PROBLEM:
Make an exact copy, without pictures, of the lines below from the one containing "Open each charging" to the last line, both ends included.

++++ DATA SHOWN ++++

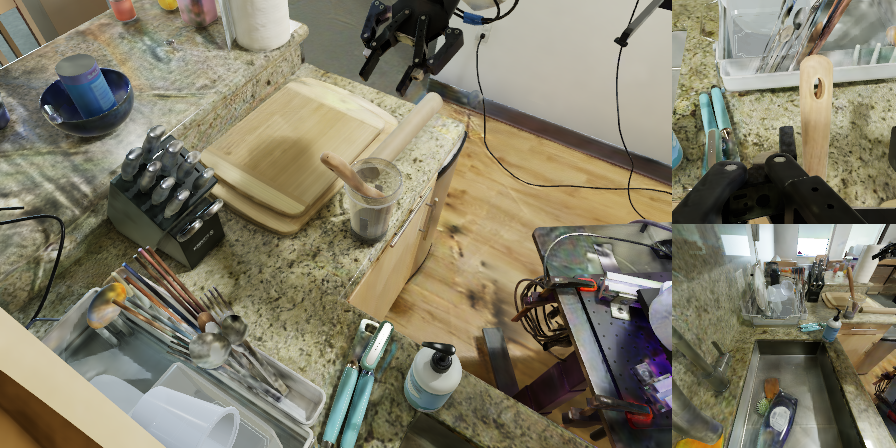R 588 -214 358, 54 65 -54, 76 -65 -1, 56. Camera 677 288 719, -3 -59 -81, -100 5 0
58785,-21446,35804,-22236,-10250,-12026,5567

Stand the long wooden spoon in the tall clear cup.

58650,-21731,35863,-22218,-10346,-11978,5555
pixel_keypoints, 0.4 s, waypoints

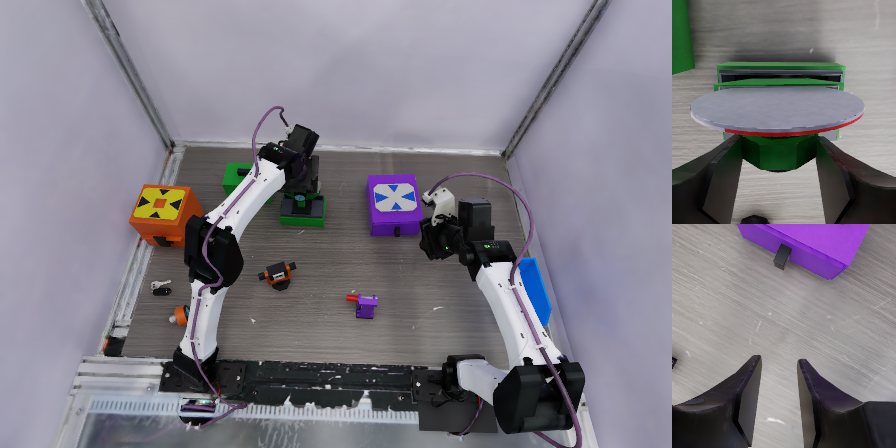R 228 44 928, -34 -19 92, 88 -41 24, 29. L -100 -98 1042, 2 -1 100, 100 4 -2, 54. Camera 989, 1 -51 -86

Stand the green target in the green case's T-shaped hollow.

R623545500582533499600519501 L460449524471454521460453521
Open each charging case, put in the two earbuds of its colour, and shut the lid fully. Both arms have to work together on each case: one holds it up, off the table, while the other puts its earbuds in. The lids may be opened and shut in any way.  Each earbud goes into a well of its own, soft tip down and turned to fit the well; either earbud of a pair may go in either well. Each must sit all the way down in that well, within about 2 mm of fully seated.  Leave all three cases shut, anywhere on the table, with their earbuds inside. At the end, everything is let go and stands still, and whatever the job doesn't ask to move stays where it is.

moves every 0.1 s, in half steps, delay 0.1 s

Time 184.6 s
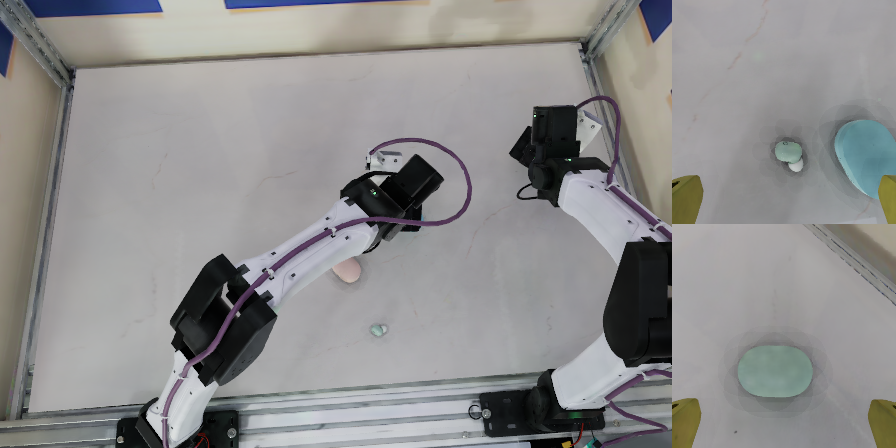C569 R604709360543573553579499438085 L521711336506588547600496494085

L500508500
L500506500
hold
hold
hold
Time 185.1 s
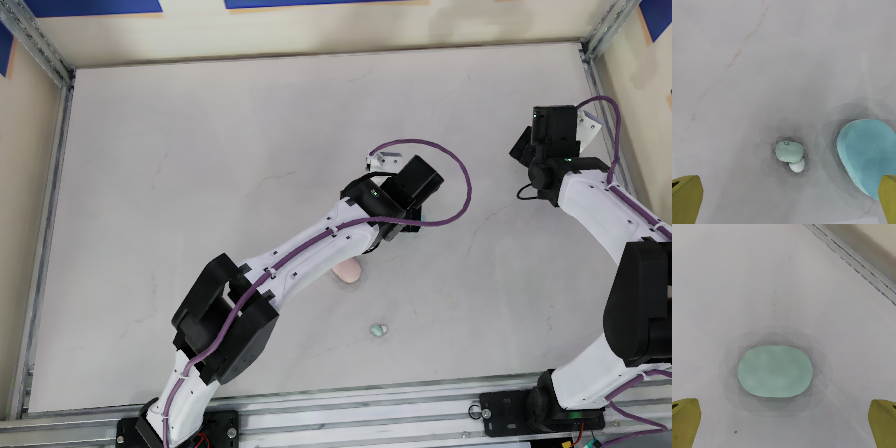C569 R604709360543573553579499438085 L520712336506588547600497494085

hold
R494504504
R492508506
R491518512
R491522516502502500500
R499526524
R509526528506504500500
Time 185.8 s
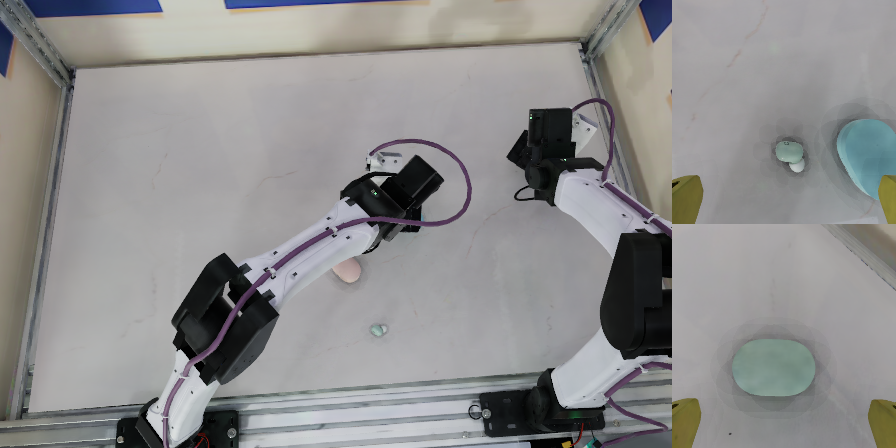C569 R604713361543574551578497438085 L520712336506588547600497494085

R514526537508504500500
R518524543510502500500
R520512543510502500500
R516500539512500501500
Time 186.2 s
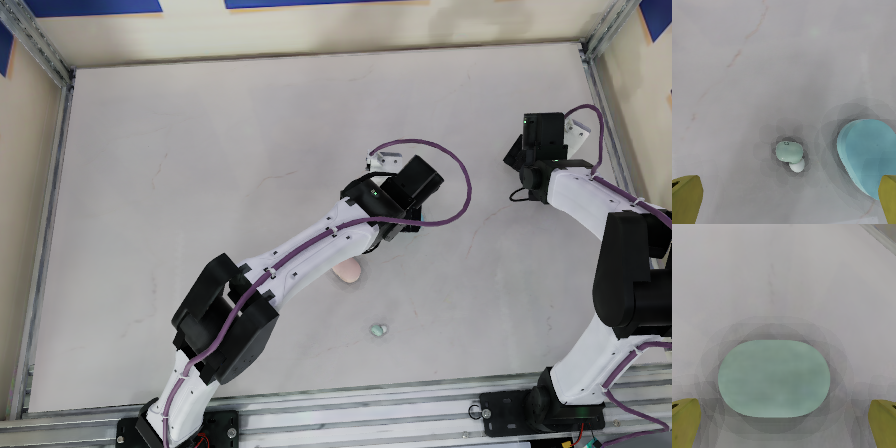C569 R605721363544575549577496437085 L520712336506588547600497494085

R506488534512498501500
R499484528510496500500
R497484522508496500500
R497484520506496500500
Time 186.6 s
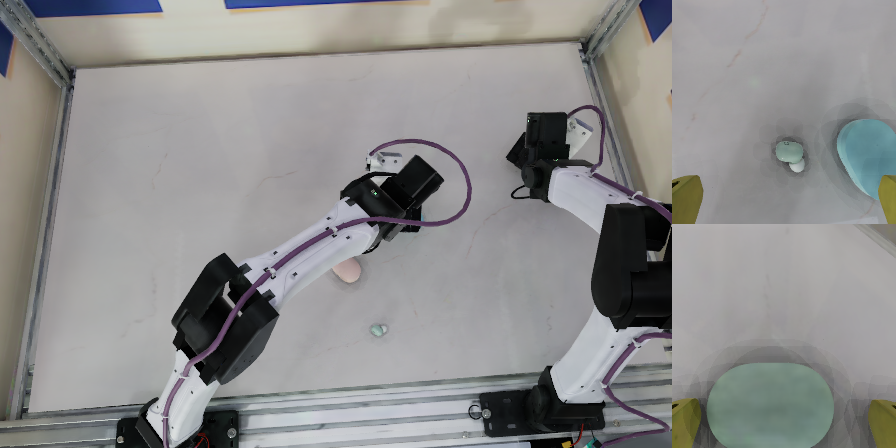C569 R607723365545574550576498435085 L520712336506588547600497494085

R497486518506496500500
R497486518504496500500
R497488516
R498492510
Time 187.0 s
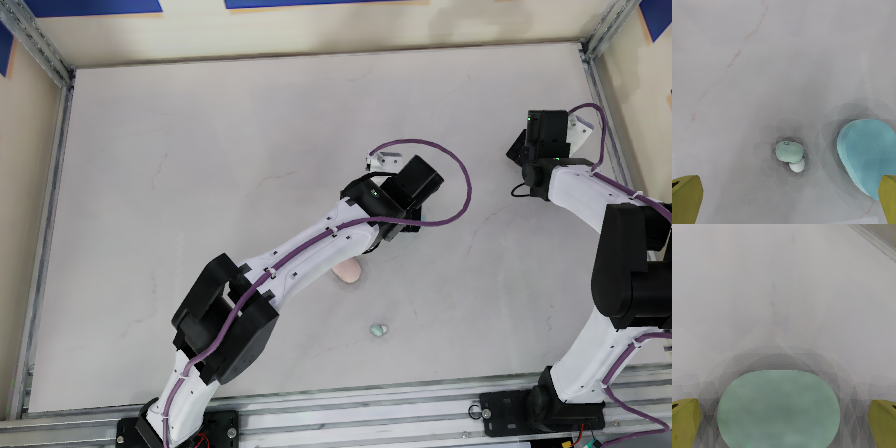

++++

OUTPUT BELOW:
Open each charging case, put in the two earbuds of its colour, and shut the lid fully. Both arms have to work together on each case: one holds it up, off the table, while the other puts its earbuds in. The lids may be opened and shut in any way.  Each earbud goes into a well of its own, soft tip down and turned to fit the well; either earbud of a pair may go in either well. Each must sit all the way down in that well, within about 2 mm of fully seated.  Leave all three cases shut, anywhere on the table, with their earbuds inside. At the end, everything is let go and stands still, and whatever the job doesn't ask to move stays where it is.

moves every 0.1 s, in half steps, delay 0.1 s

Time 184.6 s
C569 R604709360543573553579499438085 L521711336506588547600496494085

L500508500
L500506500
hold
hold
hold
Time 185.1 s
C569 R604709360543573553579499438085 L520712336506588547600497494085

hold
R494504504
R492508506
R491518512
R491522516502502500500
R499526524
R509526528506504500500
Time 185.8 s
C569 R604713361543574551578497438085 L520712336506588547600497494085

R514526537508504500500
R518524543510502500500
R520512543510502500500
R516500539512500501500
Time 186.2 s
C569 R605721363544575549577496437085 L520712336506588547600497494085

R506488534512498501500
R499484528510496500500
R497484522508496500500
R497484520506496500500
Time 186.6 s
C569 R607723365545574550576498435085 L520712336506588547600497494085

R497486518506496500500
R497486518504496500500
R497488516
R498492510
Time 187.0 s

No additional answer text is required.